Когда он наклоняется к сумке, пиджак на широкой спине трещит по швам. Джона берет пачку ученических рефератов, честно пытается разобрать нечитаемый подростковый почерк. Трет зудящие глаза, пробует еще раз, но ощущения странные. Как будто его хватил солнечный удар. У него нет защиты от капель света, сочащихся сквозь листву. Теплый погожий денек – как издевательство. Простейшие вещи ранят в самое сердце: стрекоза, севшая на стебель камыша, канцелярская кнопка, застрявшая в подошве ботинка, – Одри о ней говорила еще в прошлом месяце. Даже выпить воды из бутылки – настоящая мука. Без нее у Джоны нет точки опоры, чтобы наделить смыслом повседневное существование. Мир так прекрасен сегодня. Да как он смеет?!
Кряква выходит на берег, лебедь задирает двух гусей. Оставшаяся после нее пустота разрастается, затвердевает, сжимает легкие, не давая дышать. Без нее воздух разрежен, почти непригоден для жизни. Похороны через два дня. Он так и не выбрал музыку. Дома по полу разложены компакт-диски: кучка «нет», кучка «возможно». Кто-то из друзей предложил взять композицию с альбома самого Джоны.
– Двенадцать песен. Бери любую…
– Нет.
– Двенадцать разных Одри…
– И как я, по-твоему, смогу выбрать?
Сидя у озера, Джона тихонечко напевает себе под нос. Все те же первые четыре ноты элегии. Дальше мелодия не сочиняется, хоть убейся.
– Я совершенно не знаю Шуберта, – призналась она на их первом свидании.
– Сказала женщина, говорящая на пяти языках.
– На шести.
Они стояли в этом самом саду, отсветы фейерверка плясали на ее лице, раскрасневшемся от вина. Воздух еще звенел эхом «Аве Марии», и теперь это эхо звучит в голове Джоны и рождает идею. Вдохновленный цитатой из Шуберта, он знает, какой будет надпись. Как здесь заказывают скамейки в память об усопших? Как лучше сделать: обратиться в справочное бюро или позвонить по телефону? И станут ли здесь, как в похоронной конторе, предлагать ему выбор между дубом и красным деревом?

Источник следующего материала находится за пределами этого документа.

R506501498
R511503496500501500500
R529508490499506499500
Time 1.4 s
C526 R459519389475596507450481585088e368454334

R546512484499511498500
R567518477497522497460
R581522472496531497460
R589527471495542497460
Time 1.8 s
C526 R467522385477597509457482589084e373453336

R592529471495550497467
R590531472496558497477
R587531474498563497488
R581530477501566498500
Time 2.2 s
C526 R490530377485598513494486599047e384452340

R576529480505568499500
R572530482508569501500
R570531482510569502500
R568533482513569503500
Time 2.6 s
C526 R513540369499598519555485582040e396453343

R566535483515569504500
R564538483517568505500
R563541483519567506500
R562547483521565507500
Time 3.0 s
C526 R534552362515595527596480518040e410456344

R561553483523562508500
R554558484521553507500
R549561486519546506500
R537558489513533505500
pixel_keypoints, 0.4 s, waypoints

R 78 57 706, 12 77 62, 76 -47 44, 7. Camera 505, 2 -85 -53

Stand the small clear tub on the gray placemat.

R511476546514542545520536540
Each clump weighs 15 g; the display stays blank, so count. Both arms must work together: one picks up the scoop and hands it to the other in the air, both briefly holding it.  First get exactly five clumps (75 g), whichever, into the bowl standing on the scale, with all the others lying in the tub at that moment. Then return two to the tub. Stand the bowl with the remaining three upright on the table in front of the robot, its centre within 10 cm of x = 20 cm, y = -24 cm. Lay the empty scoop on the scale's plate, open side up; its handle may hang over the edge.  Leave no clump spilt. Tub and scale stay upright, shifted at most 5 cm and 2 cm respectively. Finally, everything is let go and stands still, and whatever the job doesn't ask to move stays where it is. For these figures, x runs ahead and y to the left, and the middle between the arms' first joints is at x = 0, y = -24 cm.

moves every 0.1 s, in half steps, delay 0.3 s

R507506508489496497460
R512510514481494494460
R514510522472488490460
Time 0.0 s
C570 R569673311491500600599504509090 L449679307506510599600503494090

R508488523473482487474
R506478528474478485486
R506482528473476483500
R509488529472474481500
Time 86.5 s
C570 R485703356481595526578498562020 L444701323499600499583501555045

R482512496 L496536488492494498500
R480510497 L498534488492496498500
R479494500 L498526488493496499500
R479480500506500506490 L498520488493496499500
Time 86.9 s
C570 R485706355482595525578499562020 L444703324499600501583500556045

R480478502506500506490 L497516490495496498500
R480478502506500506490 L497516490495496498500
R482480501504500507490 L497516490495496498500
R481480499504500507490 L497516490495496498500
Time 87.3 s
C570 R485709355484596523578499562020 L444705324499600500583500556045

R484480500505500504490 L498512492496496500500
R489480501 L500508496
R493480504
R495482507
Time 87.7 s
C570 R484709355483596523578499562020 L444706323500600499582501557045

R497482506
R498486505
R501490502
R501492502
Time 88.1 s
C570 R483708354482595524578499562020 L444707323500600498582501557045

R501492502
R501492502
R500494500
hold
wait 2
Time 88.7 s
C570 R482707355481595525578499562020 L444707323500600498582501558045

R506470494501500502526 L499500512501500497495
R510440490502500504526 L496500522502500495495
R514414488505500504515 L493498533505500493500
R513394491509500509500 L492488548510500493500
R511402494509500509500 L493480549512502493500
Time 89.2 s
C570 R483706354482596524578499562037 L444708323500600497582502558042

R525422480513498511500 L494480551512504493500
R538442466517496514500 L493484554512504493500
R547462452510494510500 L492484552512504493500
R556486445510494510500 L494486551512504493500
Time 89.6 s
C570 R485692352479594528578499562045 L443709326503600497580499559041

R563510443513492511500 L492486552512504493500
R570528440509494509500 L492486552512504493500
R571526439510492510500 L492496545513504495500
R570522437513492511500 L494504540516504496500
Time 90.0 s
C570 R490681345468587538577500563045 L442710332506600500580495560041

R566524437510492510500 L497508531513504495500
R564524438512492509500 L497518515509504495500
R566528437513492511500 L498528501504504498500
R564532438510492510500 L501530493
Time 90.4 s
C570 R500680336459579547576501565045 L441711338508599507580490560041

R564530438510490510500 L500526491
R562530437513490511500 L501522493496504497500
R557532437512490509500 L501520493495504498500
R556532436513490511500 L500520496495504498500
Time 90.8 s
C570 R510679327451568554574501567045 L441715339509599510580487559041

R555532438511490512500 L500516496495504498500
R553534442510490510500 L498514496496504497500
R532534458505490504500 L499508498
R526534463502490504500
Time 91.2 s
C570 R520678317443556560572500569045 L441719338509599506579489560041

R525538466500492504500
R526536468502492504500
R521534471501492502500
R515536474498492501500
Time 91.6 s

Джона чихает. У него аллергия на пыльцу. Весна – все цветет. Он рассеянно смотрит себе под ноги. К ножке скамейки прилип окурок. Джона сбрасывает его на землю, поддев каблуком, и вспоминает, как Одри курила, обнимая сигарету губами. Он всегда говорил, что ненавидит ее привычку, но, возможно, он просто ревновал, что ее губы не всегда принадлежали ему одному. Сколько раз они целовались за девять лет вместе? Тысячу раз, миллион? Он составляет мысленный список всех поцелуев, которые так любил: поцелуи при встрече, заключавшие в себе рассказ, как прошел ее день, сонное удовлетворение после секса… соблазнительное послевкусие. Соль на ее щеках после ссоры. Долгие поцелуи при расставании, когда пора уходить, но очень хочется остаться. Ее губы, прижатые к его шее, как обещание будущих бессчетных возможностей. И был еще поцелуй, о котором Джона тогда не знал, что он станет последним.
Точно ли это был несчастный случай? Свидетели говорили, у нее не было никаких внешних причин, чтобы резко сворачивать в стену. Джона помнит, как друзья неловко пожимали плечами. «Ты ни в чем не виноват. Депрессия – это болезнь». Ее подруги сокрушались: зачем же так?! Ей было всего тридцать шесть, еще жить и жить. Но у Джоны не укладывается в голове, что его жена решила уйти. Он пытается представить Одри в восемьдесят лет, ее постаревшие губы, прижатые к его губам. Он поднимает глаза к небу. Видишь, от скольких поцелуев ты отказалась.